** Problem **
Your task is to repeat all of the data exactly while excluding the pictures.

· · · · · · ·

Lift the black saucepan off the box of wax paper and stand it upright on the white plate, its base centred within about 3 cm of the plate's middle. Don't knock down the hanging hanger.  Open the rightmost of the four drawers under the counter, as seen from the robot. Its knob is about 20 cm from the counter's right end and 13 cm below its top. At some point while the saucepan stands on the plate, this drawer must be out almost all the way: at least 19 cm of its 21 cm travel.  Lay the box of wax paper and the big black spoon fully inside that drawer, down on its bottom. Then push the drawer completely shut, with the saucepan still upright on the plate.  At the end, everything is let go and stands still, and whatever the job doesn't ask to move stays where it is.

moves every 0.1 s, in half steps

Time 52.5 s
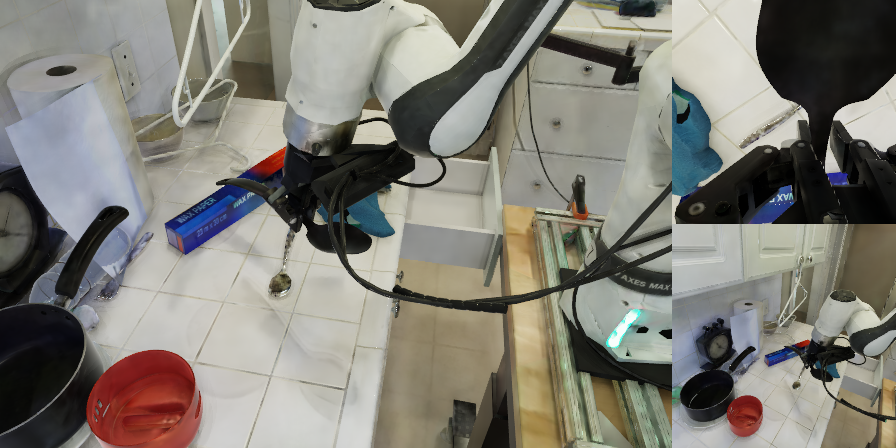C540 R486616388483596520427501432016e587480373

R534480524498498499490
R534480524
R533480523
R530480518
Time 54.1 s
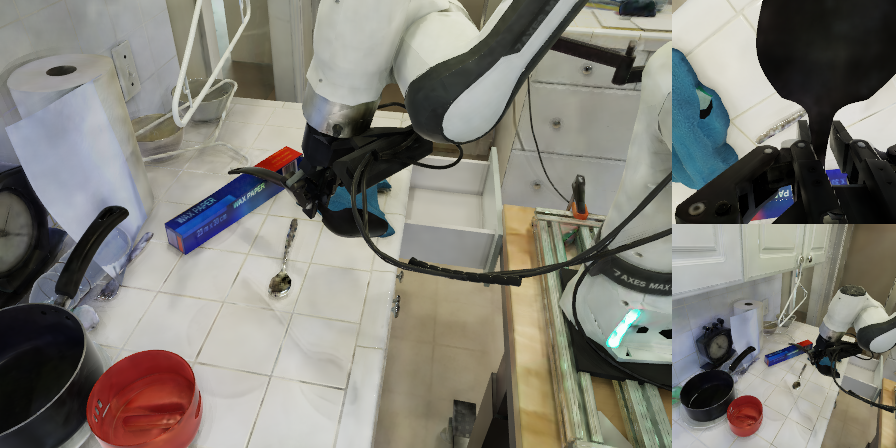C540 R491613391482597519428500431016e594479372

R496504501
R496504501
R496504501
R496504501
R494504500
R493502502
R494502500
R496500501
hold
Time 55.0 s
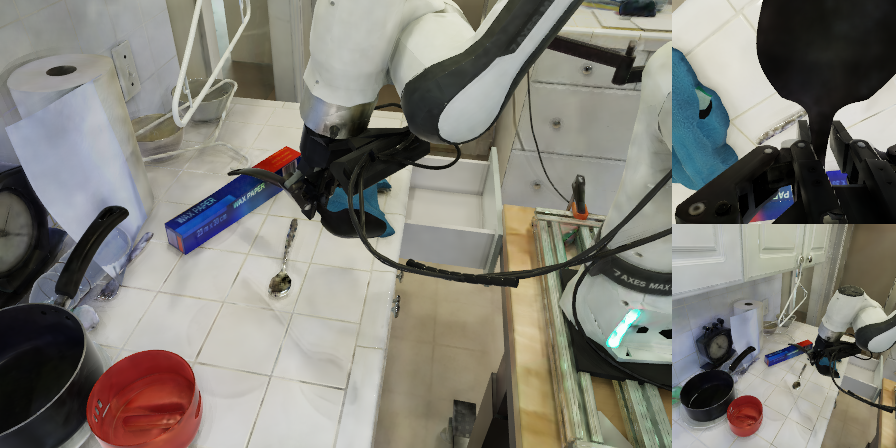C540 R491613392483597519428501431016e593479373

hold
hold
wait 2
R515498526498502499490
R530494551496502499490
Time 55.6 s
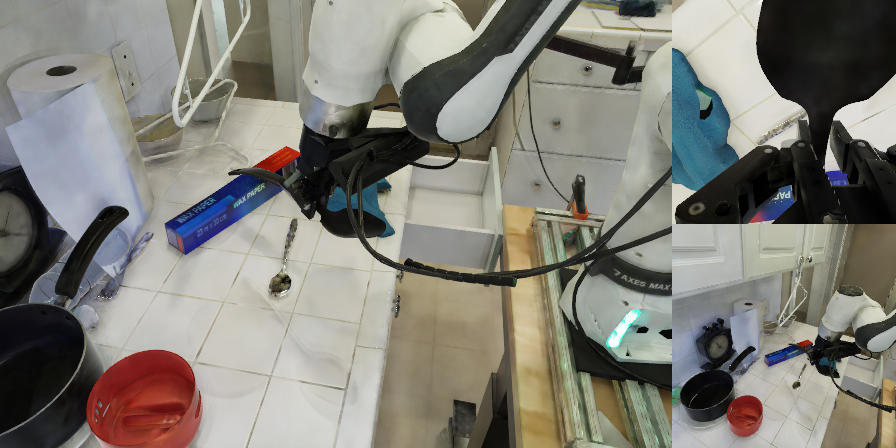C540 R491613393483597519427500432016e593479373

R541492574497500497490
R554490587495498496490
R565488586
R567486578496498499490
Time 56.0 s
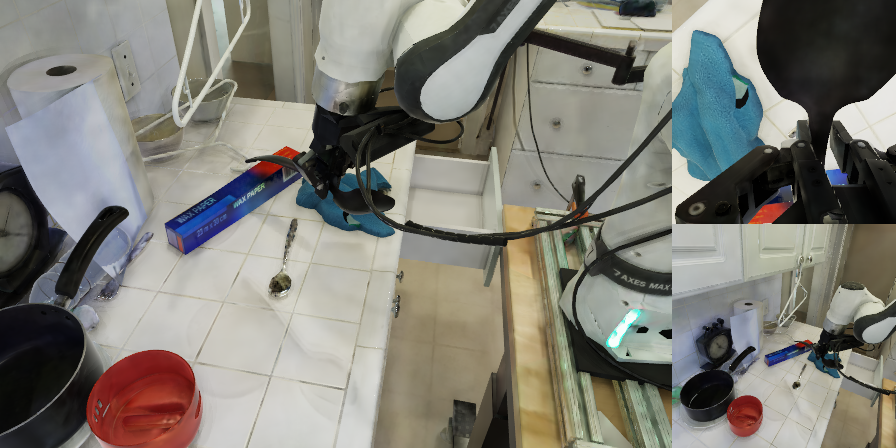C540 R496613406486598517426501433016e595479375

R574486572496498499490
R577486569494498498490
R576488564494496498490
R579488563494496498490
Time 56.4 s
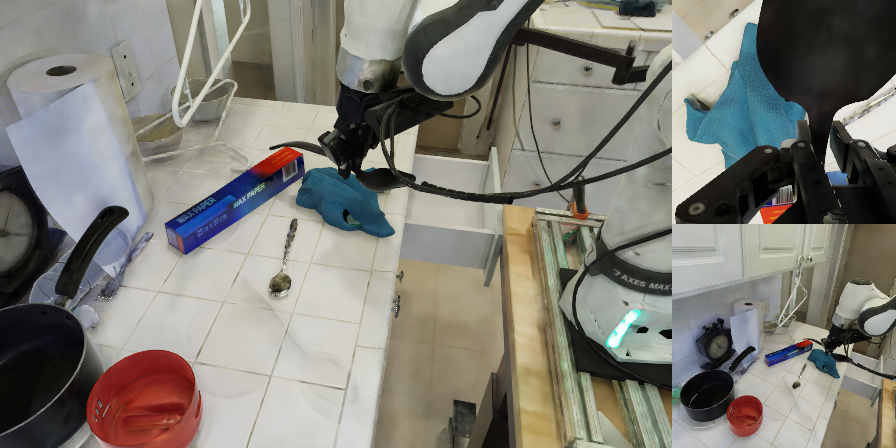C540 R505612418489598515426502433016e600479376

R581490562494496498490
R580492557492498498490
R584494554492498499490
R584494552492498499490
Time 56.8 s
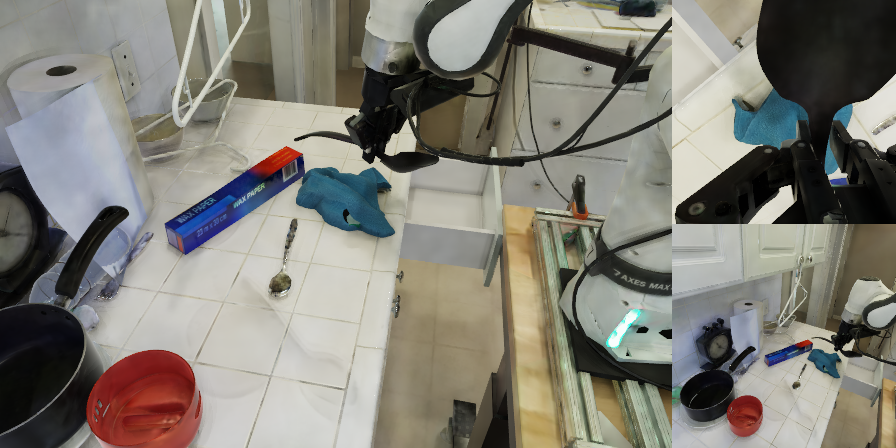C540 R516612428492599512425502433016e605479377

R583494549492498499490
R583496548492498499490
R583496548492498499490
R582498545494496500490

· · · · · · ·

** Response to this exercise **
Lift the black saucepan off the box of wax paper and stand it upright on the white plate, its base centred within about 3 cm of the plate's middle. Don't knock down the hanging hanger.  Open the rightmost of the four drawers under the counter, as seen from the robot. Its knob is about 20 cm from the counter's right end and 13 cm below its top. At some point while the saucepan stands on the plate, this drawer must be out almost all the way: at least 19 cm of its 21 cm travel.  Lay the box of wax paper and the big black spoon fully inside that drawer, down on its bottom. Then push the drawer completely shut, with the saucepan still upright on the plate.  At the end, everything is let go and stands still, and whatever the job doesn't ask to move stays where it is.

moves every 0.1 s, in half steps

Time 52.5 s
C540 R486616388483596520427501432016e587480373

R534480524498498499490
R534480524
R533480523
R530480518
Time 54.1 s
C540 R491613391482597519428500431016e594479372

R496504501
R496504501
R496504501
R496504501
R494504500
R493502502
R494502500
R496500501
hold
Time 55.0 s
C540 R491613392483597519428501431016e593479373

hold
hold
wait 2
R515498526498502499490
R530494551496502499490
Time 55.6 s
C540 R491613393483597519427500432016e593479373

R541492574497500497490
R554490587495498496490
R565488586
R567486578496498499490
Time 56.0 s
C540 R496613406486598517426501433016e595479375

R574486572496498499490
R577486569494498498490
R576488564494496498490
R579488563494496498490
Time 56.4 s
C540 R505612418489598515426502433016e600479376

R581490562494496498490
R580492557492498498490
R584494554492498499490
R584494552492498499490
Time 56.8 s
C540 R516612428492599512425502433016e605479377

R583494549492498499490
R583496548492498499490
R583496548492498499490
R582498545494496500490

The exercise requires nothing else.